Precisamente el texto, aunque complejo, intenta presentar el tema de forma estructurada y apelando a las imágenes. Aunque es un libro que no tiene más de una veintena de imágenes, cada una de sus páginas nos evoca y nos transporta hacia ellas acompañadas de sus significados; sea por la descripción de un biombo, de una pintura, el relato de una fiesta, la peregrinación a un santuario […]. Evidentemente, para lograr tal reconstrucción, Antonio Rubial consultó fuentes ricas y variadas, mismas que van desde pinturas, grabados, códices, escudos de armas, mapas y planos hasta una variedad de textos escritos que incluyen sermones, crónicas, procesos inquisitoriales, entre otros. A más de ello, conjunta elementos de otros de sus trabajos, como La santidad controvertida, y más de una decena de artículos en torno a la conformación de identidades. Ello nos habla de que la obra es un trabajo maduro, que ha estado presente en las líneas de investigación del autor por más de dos décadas. De hecho, aunque el autor se centra en el bagaje simbólico de las elites criollas e indígenas, me parece que rebasa su objetivo insertándose en las manifestaciones culturales que hacen posible la existencia de una sociedad. Es decir, no sólo es una invitación para dejar de pensar la independencia como la confrontación de dos patrias -la criolla y la peninsular-, más presente en el discurso que en el plano real, sino para pensar en las muchas patrias y cómo todas ellas lograron construir puntos de encuentro que configuraron al México independiente como un todo y a la vez como una coexistencia de múltiples identidades.

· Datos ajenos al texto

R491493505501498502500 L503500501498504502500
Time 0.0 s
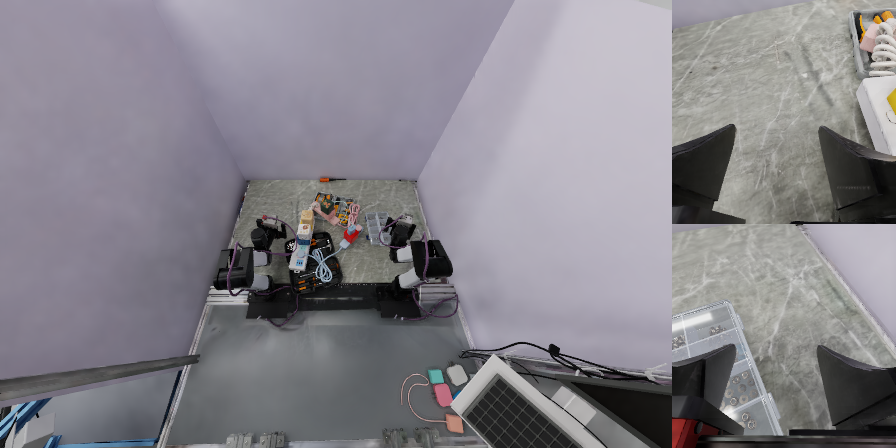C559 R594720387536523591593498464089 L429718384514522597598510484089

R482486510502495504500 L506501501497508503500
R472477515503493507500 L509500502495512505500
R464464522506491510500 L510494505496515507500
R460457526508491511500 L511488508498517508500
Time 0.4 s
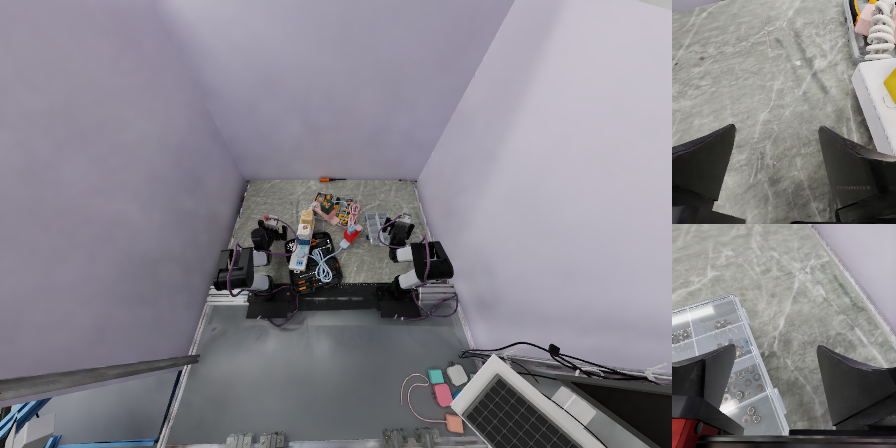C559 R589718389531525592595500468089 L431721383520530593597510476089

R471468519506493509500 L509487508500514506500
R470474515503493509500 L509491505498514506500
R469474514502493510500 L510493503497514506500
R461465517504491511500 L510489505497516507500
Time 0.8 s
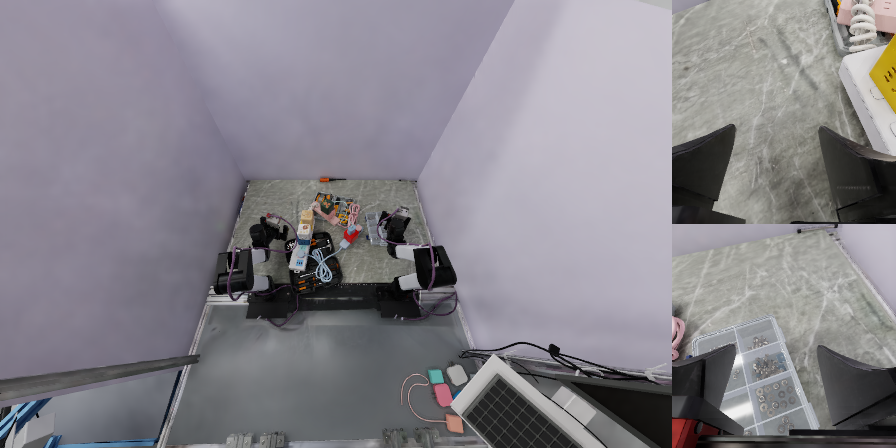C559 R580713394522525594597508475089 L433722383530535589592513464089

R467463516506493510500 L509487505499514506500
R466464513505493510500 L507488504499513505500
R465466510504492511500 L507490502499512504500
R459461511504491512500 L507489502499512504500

En ese sentido, este libro rebasa la curiosidad y la aproximación a los acontecimientos del pasado; es en toda su extensión la presentación de procesos históricos de larga duración, convirtiéndolo así en parte del debate y de problemas tan actuales como el resquebrajamiento de elementos identitarios; éstos, tan necesarios para las sociedades que buscan entenderse, reconciliarse con su ámbito cultural presente e histórico. Este libro se inserta pues en las necesidades presentes, entre las que resulta fundamental entender los procesos de generación y cambio de las identidades, encargadas de la cohesión social. Al respecto basta decir que fue publicado en 2010 y reimpreso en 2014, y que son aproximaciones como estas las que nos muestran que homogeneizar bajo el yugo del poder y quebrantar las bases sociales ha llevado a la confrontación, y que es sólo el respeto a la superviviencia del otro -sea porque nos identificamos con él o porque reconocemos la riqueza de su diferencia- lo que nos permitirá seguir unidos.

Con todo, en palabras del autor, para la mayoría de los mexicanos su país es el mejor y más bello del mundo y sus habitantes conforman un pueblo señalado entre todos los de la tierra. Con la extendida frase “como México no hay dos” los mexicanos seguimos considerando que vivimos en “el paraíso de los elegidos”.